Livers? That's another story. :lame:
 
good or bad, depending on you, but agree:

this is a field that requires an academic setting.

yes, the pts are often sick

the anatomy is good, the surgeries are slick, the property is high value real estate, and the physiology is awesome. i will never be bored by trying to figure out how these organs work

sure pancreatic outcomes suck, but liver resections do much better. particularly for metast colon cancer, much better than 30% survival rates - at least 50% at 5 years according to some series, some as high as 75% or more with reasonable disease-free survival. so you can offer some of these pts a cure.

and you can do HPB through surg onc. MSK has a HPB track of their surg onc fellowship. that bypassess turf wars and such.
 
On a related note, what about those "Upper GI Surgery" fellowships?

Is there any distinct advantage to doing such a fellowship or does a GS residency prepare you enough to do operations considered "Upper GI Surgery"?
 
On a related note, what about those "Upper GI Surgery" fellowships?

Is there any distinct advantage to doing such a fellowship or does a GS residency prepare you enough to do operations considered "Upper GI Surgery"?

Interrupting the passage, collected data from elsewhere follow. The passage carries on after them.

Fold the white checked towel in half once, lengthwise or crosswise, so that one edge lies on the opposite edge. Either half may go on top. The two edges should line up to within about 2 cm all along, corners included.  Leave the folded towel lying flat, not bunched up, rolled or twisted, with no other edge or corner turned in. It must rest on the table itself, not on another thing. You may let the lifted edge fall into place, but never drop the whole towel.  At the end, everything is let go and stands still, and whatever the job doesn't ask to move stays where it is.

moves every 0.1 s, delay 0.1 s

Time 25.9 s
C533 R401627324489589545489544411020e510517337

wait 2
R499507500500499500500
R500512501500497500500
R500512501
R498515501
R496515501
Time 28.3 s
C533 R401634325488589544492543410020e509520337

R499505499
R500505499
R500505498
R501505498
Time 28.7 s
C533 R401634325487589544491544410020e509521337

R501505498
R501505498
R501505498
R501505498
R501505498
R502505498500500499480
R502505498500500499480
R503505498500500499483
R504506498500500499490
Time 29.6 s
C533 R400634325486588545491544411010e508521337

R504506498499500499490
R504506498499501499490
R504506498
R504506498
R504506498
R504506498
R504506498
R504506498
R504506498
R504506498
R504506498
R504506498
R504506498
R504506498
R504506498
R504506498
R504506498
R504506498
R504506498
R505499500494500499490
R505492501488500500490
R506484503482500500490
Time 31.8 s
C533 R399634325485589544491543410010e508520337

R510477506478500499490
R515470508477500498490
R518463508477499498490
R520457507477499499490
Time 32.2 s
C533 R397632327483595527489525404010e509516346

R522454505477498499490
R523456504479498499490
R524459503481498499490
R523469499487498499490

Dunno sounds like a marketing thing to me (which is the reason I chose to do my fellowship). Looks like its mostly endoscopy with some MIS (ie, GBP, Nissens, etc.) stuff thrown in.

It would depend on your residency. We did tons of Nissens in mine (Children's Hospital with lots of neurologically impaired kids), as well as GBP. The more advanced upper GI laparoscopic cases would be done by the MIS or Bariatric fellows, but you should at least have the basics down from any general surgery residency.

Pretty soon you'll start to see fellowships in hernia surgery or central GI.🙄
 
Hey man, get off their page. Can't you see at the bottom where it clearly states:

This is a Canadian web site. It's content is intended only for residents in Canada.

The nerve of some Americans... With their knowldge of its vs. it's and reading about our clinics. Srsly.

:laugh:
 
Hepatobiliary is a solid specialty, but is generally reserved for those interested in academic practice. You can go about this via a HPB fellowship, Surg Onc, or Transplant (depending on if that program does lots of livers, and non-transplant related hepatobiliary procedures).

Its a great specialty, but it is competitive once your out in the world. My center has HPB performed by surg onc, a gen surgeon, and transplanters. If you are interested in the procedures and multi-disciplinary care for these patients, then its a great field.

You can find cons for any surgical subspeciality or any subspecialty for that matter. What subspecialty doesnt have its share of difficult cases or challenging patients?